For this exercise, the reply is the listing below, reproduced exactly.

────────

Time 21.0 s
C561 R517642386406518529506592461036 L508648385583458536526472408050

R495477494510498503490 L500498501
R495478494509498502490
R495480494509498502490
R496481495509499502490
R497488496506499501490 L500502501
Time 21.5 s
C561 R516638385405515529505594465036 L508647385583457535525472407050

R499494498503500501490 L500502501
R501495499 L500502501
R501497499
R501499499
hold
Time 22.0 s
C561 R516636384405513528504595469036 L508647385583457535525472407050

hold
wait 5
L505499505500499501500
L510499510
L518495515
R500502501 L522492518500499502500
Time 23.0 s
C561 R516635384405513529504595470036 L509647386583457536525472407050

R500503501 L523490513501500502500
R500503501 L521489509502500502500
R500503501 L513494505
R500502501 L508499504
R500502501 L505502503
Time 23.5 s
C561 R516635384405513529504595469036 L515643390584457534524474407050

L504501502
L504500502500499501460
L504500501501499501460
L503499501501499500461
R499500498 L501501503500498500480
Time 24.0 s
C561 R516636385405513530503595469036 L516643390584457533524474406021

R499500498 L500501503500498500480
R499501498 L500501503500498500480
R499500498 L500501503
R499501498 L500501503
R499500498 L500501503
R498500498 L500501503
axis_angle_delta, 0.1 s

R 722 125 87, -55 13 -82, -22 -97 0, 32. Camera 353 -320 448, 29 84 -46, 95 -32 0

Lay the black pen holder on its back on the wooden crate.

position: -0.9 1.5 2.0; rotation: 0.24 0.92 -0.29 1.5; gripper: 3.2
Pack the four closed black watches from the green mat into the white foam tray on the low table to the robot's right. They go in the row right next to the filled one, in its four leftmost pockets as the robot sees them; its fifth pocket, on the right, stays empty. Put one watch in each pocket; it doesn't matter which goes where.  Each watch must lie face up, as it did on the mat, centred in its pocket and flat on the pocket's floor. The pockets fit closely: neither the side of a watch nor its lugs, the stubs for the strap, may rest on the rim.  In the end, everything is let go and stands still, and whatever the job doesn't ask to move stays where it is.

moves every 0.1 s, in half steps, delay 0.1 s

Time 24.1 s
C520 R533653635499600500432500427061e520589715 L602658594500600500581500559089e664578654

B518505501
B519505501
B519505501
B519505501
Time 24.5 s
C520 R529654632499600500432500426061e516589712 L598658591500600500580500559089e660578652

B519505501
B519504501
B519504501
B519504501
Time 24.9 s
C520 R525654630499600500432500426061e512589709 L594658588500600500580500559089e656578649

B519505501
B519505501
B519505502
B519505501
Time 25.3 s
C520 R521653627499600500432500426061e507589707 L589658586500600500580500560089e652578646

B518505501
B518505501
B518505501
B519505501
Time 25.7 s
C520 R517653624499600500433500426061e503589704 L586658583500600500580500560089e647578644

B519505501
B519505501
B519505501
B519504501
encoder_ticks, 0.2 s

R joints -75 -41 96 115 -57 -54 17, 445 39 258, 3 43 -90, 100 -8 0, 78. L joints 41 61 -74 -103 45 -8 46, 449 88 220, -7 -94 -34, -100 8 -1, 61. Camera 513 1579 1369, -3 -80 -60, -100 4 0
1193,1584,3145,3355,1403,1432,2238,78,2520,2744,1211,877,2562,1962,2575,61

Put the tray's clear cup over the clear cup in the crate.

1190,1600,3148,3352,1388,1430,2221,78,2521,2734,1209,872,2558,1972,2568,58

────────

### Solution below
Time 21.0 s
C561 R517642386406518529506592461036 L508648385583458536526472408050

R495477494510498503490 L500498501
R495478494509498502490
R495480494509498502490
R496481495509499502490
R497488496506499501490 L500502501
Time 21.5 s
C561 R516638385405515529505594465036 L508647385583457535525472407050

R499494498503500501490 L500502501
R501495499 L500502501
R501497499
R501499499
hold
Time 22.0 s
C561 R516636384405513528504595469036 L508647385583457535525472407050

hold
wait 5
L505499505500499501500
L510499510
L518495515
R500502501 L522492518500499502500
Time 23.0 s
C561 R516635384405513529504595470036 L509647386583457536525472407050

R500503501 L523490513501500502500
R500503501 L521489509502500502500
R500503501 L513494505
R500502501 L508499504
R500502501 L505502503
Time 23.5 s
C561 R516635384405513529504595469036 L515643390584457534524474407050

L504501502
L504500502500499501460
L504500501501499501460
L503499501501499500461
R499500498 L501501503500498500480
Time 24.0 s
C561 R516636385405513530503595469036 L516643390584457533524474406021

R499500498 L500501503500498500480
R499501498 L500501503500498500480
R499500498 L500501503
R499501498 L500501503
R499500498 L500501503
R498500498 L500501503
axis_angle_delta, 0.1 s

R 722 125 87, -55 13 -82, -22 -97 0, 32. Camera 353 -320 448, 29 84 -46, 95 -32 0

Lay the black pen holder on its back on the wooden crate.

position: -0.9 1.5 2.0; rotation: 0.24 0.92 -0.29 1.5; gripper: 3.2
Pack the four closed black watches from the green mat into the white foam tray on the low table to the robot's right. They go in the row right next to the filled one, in its four leftmost pockets as the robot sees them; its fifth pocket, on the right, stays empty. Put one watch in each pocket; it doesn't matter which goes where.  Each watch must lie face up, as it did on the mat, centred in its pocket and flat on the pocket's floor. The pockets fit closely: neither the side of a watch nor its lugs, the stubs for the strap, may rest on the rim.  In the end, everything is let go and stands still, and whatever the job doesn't ask to move stays where it is.

moves every 0.1 s, in half steps, delay 0.1 s

Time 24.1 s
C520 R533653635499600500432500427061e520589715 L602658594500600500581500559089e664578654

B518505501
B519505501
B519505501
B519505501
Time 24.5 s
C520 R529654632499600500432500426061e516589712 L598658591500600500580500559089e660578652

B519505501
B519504501
B519504501
B519504501
Time 24.9 s
C520 R525654630499600500432500426061e512589709 L594658588500600500580500559089e656578649

B519505501
B519505501
B519505502
B519505501
Time 25.3 s
C520 R521653627499600500432500426061e507589707 L589658586500600500580500560089e652578646

B518505501
B518505501
B518505501
B519505501
Time 25.7 s
C520 R517653624499600500433500426061e503589704 L586658583500600500580500560089e647578644

B519505501
B519505501
B519505501
B519504501
encoder_ticks, 0.2 s

R joints -75 -41 96 115 -57 -54 17, 445 39 258, 3 43 -90, 100 -8 0, 78. L joints 41 61 -74 -103 45 -8 46, 449 88 220, -7 -94 -34, -100 8 -1, 61. Camera 513 1579 1369, -3 -80 -60, -100 4 0
1193,1584,3145,3355,1403,1432,2238,78,2520,2744,1211,877,2562,1962,2575,61

Put the tray's clear cup over the clear cup in the crate.

1190,1600,3148,3352,1388,1430,2221,78,2521,2734,1209,872,2558,1972,2568,58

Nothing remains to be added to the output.